= Triveneto =

Historical region in northeastern Italy

The Tre Venezie

The Triveneto (/it/) or Tre Venezie (/it/; Tre Venesie; Venetien), also often referred to as North-Eastern Italy or simply North-East (Italia nord-orientale or Nord-Est), is a historical region of Italy, traditionally including western areas of present-day Slovenia and Croatia. The area is made up of the three smaller historical regions of Venezia Euganea ("Euganean Venetia"), Venezia Giulia ("Julian Venetia") and Venezia Tridentina ("Tridentine Venetia"). This territory was named after the Roman region of Venetia et Histria.

Nowadays, the name Triveneto is more commonly used in the Northern Italian languages, while its original title Tre Venezie is still in use in the Southern Italian languages, and it is restricted to the three administrative regions of Veneto, Friuli-Venezia Giulia and Trentino-Alto Adige/Südtirol (that is to say, the provinces of Belluno, Bolzano, Gorizia, Padua, Pordenone, Rovigo, Trento, Treviso, Trieste, Udine, Venice, Verona, and Vicenza).

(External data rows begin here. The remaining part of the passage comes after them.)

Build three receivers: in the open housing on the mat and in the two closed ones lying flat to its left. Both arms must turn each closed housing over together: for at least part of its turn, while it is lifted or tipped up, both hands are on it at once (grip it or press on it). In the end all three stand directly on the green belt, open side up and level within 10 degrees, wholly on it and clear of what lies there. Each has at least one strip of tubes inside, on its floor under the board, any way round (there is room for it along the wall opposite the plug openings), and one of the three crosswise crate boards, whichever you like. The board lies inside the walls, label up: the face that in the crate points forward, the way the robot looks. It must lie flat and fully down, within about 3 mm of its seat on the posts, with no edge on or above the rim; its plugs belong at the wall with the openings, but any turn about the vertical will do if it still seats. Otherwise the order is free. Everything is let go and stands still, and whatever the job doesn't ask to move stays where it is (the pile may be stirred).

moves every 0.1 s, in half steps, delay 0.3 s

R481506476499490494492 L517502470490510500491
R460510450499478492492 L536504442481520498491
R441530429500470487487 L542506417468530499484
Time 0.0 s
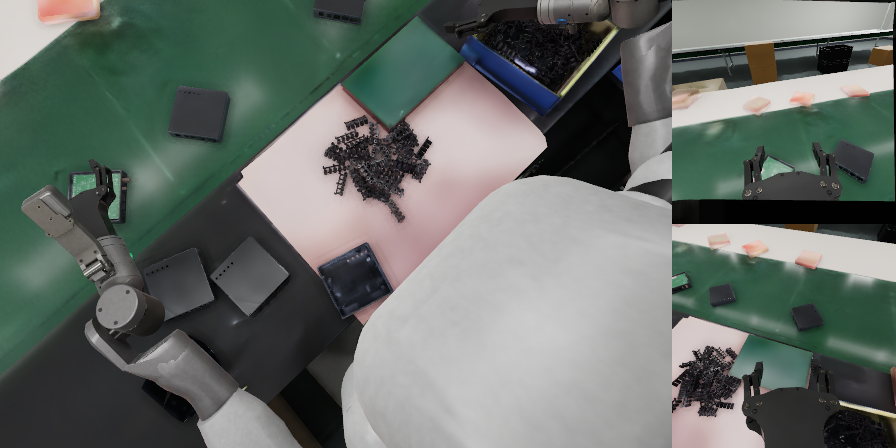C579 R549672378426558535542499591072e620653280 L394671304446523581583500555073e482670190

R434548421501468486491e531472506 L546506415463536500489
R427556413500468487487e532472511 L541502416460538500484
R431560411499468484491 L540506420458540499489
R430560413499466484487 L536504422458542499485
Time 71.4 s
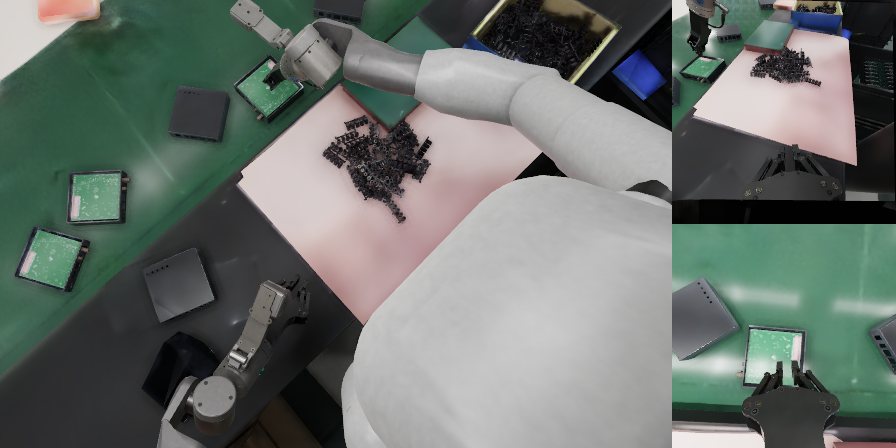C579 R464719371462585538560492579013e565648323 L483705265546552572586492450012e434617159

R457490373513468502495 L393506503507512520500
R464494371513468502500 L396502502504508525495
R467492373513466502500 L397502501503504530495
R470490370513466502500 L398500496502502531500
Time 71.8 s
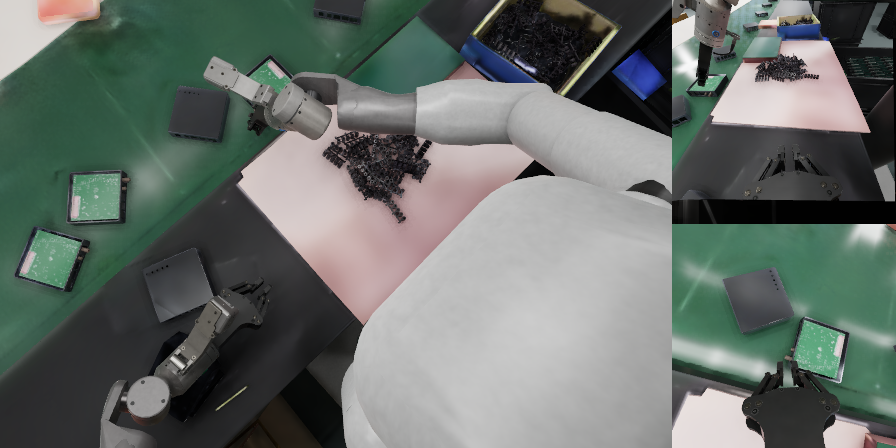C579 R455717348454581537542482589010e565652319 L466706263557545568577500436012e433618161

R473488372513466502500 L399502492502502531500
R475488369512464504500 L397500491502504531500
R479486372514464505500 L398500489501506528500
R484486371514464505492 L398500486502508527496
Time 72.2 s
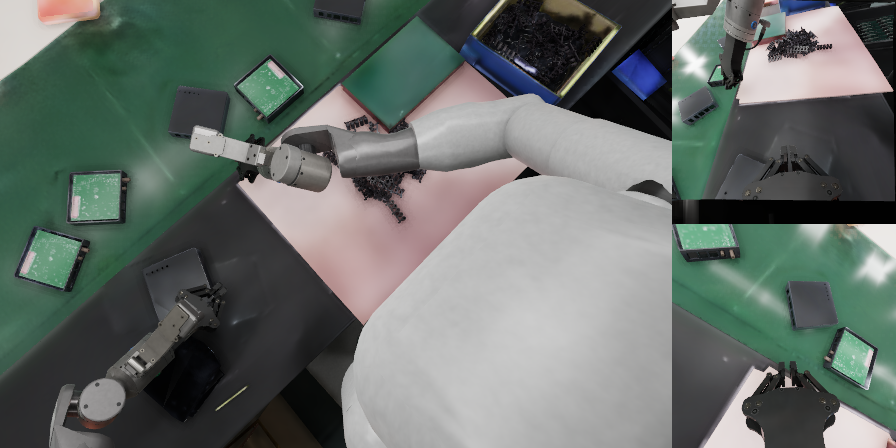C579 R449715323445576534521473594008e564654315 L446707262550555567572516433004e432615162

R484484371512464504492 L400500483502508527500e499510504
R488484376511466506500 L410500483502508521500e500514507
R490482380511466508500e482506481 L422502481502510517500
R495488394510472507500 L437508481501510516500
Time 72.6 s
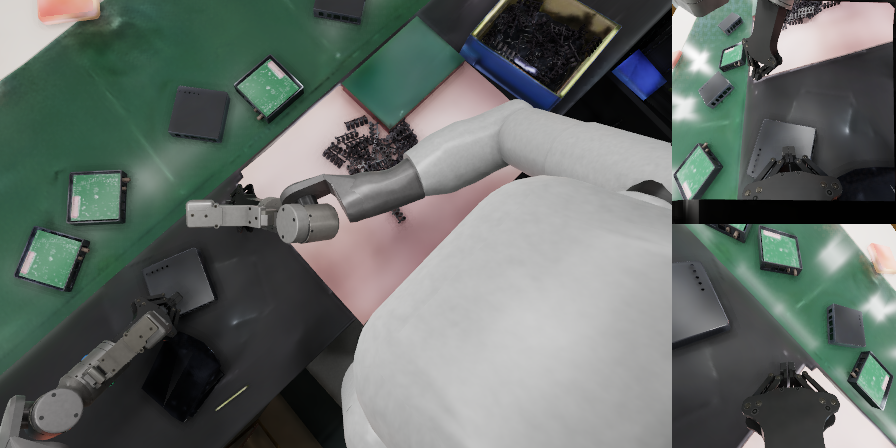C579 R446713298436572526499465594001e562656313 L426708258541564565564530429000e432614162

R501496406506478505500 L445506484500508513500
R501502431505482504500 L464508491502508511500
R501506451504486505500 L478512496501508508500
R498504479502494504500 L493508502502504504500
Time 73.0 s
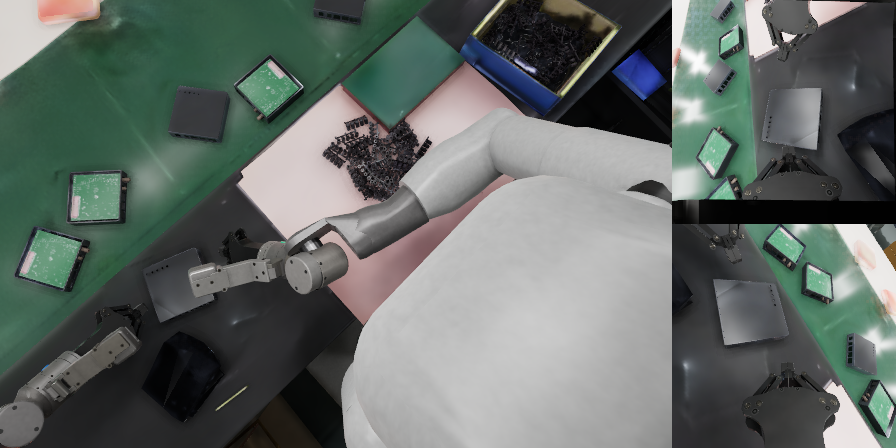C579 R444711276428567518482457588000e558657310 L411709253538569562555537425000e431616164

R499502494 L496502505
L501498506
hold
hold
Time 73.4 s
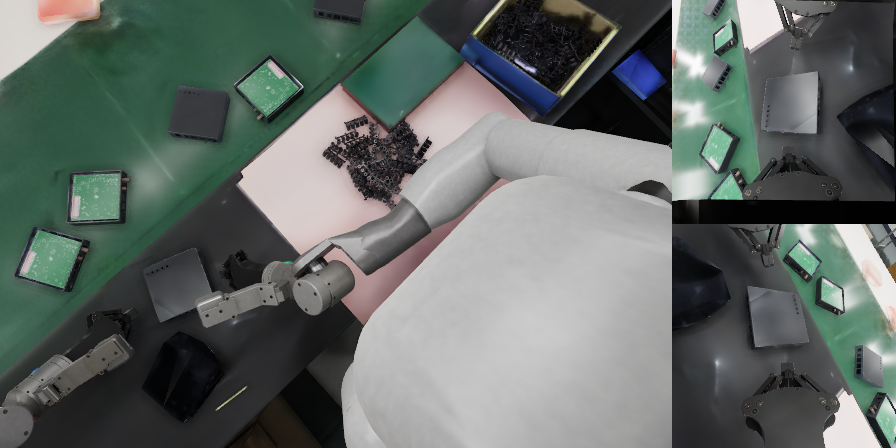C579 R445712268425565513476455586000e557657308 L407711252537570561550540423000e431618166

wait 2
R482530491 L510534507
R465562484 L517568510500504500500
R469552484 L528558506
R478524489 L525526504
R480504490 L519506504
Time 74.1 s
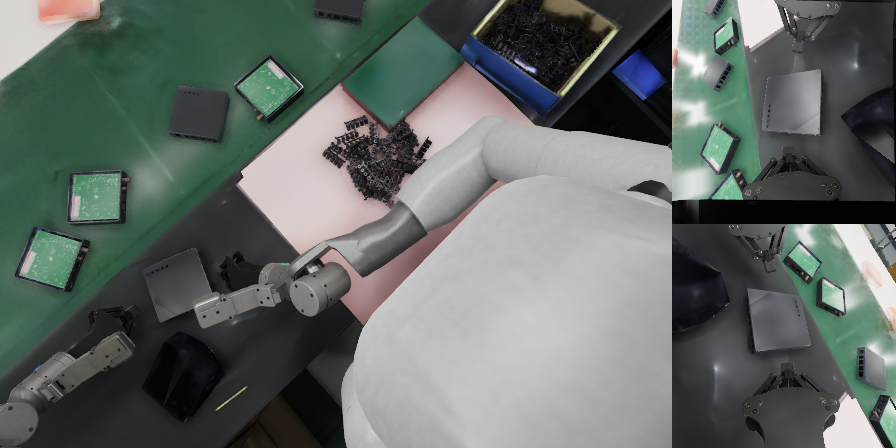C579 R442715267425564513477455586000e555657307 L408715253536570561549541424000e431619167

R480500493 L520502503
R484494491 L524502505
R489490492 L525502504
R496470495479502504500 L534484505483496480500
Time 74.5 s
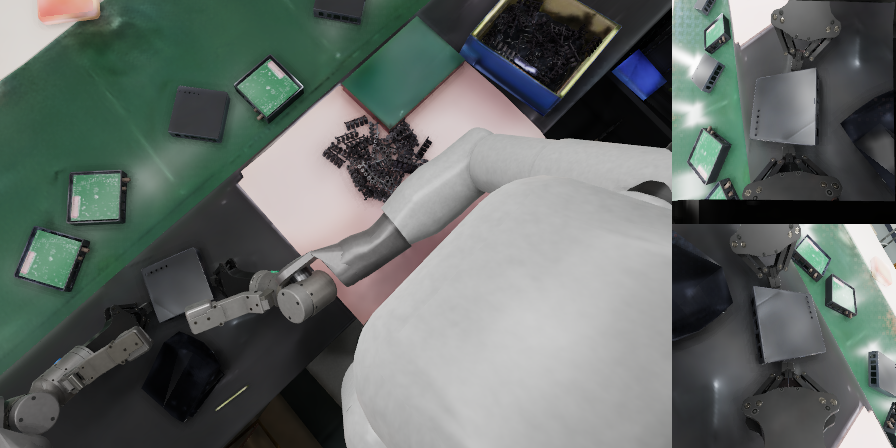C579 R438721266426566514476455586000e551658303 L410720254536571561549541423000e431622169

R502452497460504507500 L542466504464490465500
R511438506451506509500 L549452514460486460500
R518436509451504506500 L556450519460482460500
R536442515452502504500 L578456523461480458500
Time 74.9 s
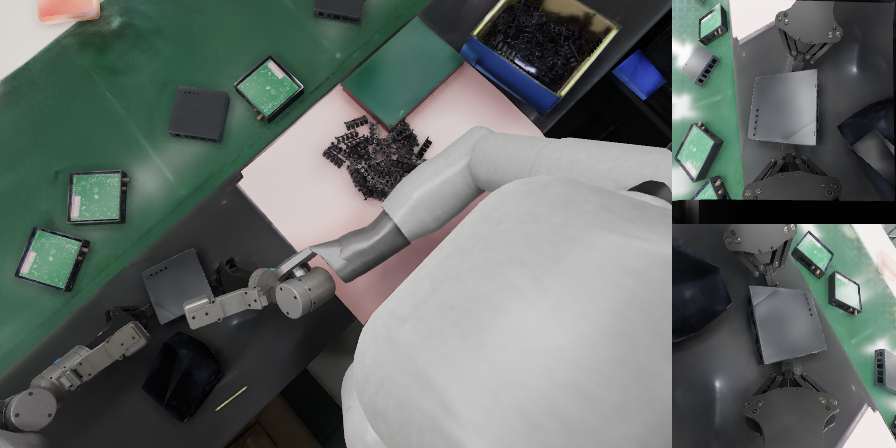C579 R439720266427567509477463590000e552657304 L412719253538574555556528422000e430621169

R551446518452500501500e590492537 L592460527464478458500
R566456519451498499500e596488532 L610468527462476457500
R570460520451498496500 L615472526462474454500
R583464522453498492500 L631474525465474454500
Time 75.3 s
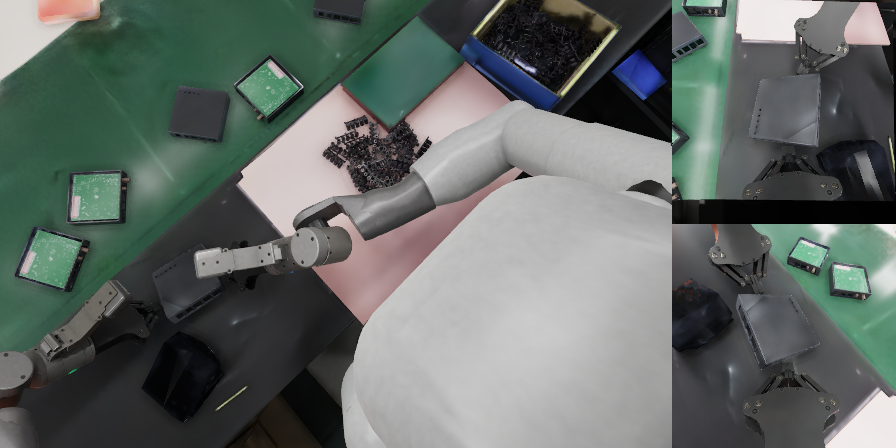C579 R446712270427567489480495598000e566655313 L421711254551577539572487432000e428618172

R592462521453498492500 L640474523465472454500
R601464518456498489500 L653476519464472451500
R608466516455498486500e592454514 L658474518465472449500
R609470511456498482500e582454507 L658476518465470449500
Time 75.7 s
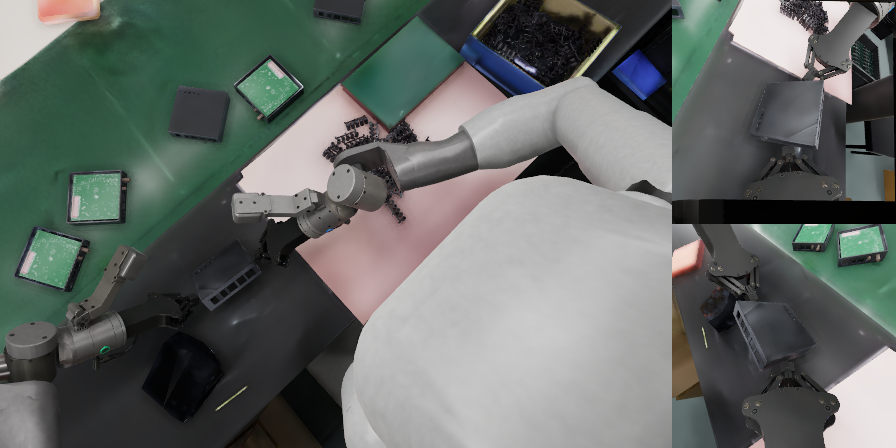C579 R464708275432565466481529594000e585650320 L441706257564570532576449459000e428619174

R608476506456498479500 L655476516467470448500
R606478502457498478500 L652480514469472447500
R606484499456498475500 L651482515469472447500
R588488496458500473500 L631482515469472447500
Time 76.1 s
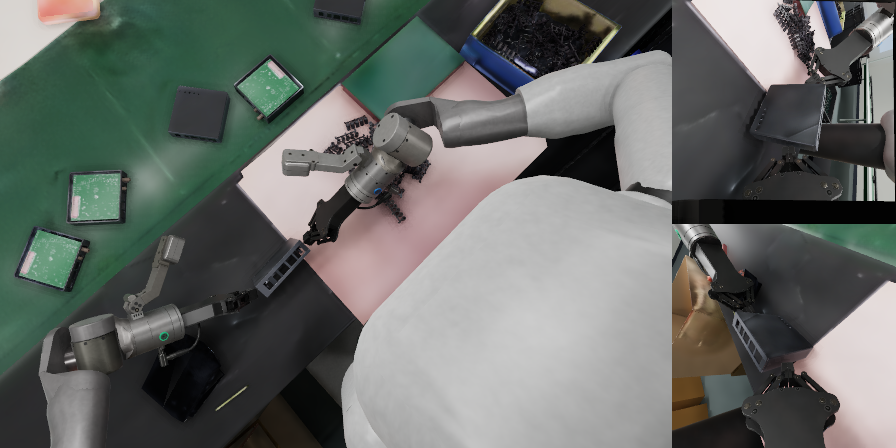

This area also corresponds to the Roman Catholic Ecclesiastical Region of Triveneto.

== History ==

Until the French Revolutionary Wars the Republic of Venice controlled Venezia Euganea (the Domini di Terraferma) and some parts of Venezia Giulia (Monfalcone and most of Istria; some other areas were also held at various times). The other areas were part of the Holy Roman Empire: Venezia Tridentina corresponded to the Prince-Bishoprics of Trent and Brixen and southern parts of the County of Tyrol; the remainder of Venezia Giulia was split between the Princely County of Gorizia and Gradisca, the Imperial Free City of Trieste, the Margraviate of Istria and parts of the Duchy of Carniola. Aside from the ecclesiastical states all of these were controlled by the Habsburg monarchy (Austria); Trent and Brixen were both incorporated into Tyrol in 1803 (Reichsdeputationshauptschluss). The city of Fiume was removed from the Empire and transferred as a Corpus separatum to the Kingdom of Hungary (which was also ruled by the Habsburgs) in 1779.

The Republic of Venice was occupied and dissolved by French Republican forces during the Italian campaign of 1796–1797. While its former Lombard areas became part of the Cisalpine Republic, the eastern areas corresponding to Venezia Euganea and Venezia Giulia (as well as Dalmatia) passed to the Habsburgs as the Venetian Province, giving them control of the whole Triveneto region (after 1803). This was short-lived however as in 1805 (Peace of Pressburg) Austria was forced to cede Tyrol to Bavaria and the Venetian Province to the Napoleonic Kingdom of Italy; western parts of Gorizia were also ceded to Napoleonic Italy in 1807. In 1809 (Treaty of Schönbrunn) Bavaria ceded southern Tyrol (including all of the modern Trentino province and the area around Bolzano) to Napoleonic Italy (Department of Alto Adige), while Austria ceded large amounts of territory, including all of its remaining parts of Venezia Giulia to the Napoleonic Illyrian Provinces; Istria and Dalmatia were also transferred from Italy to the Illyrian Provinces. This division of territory remained until Napoleon's defeat.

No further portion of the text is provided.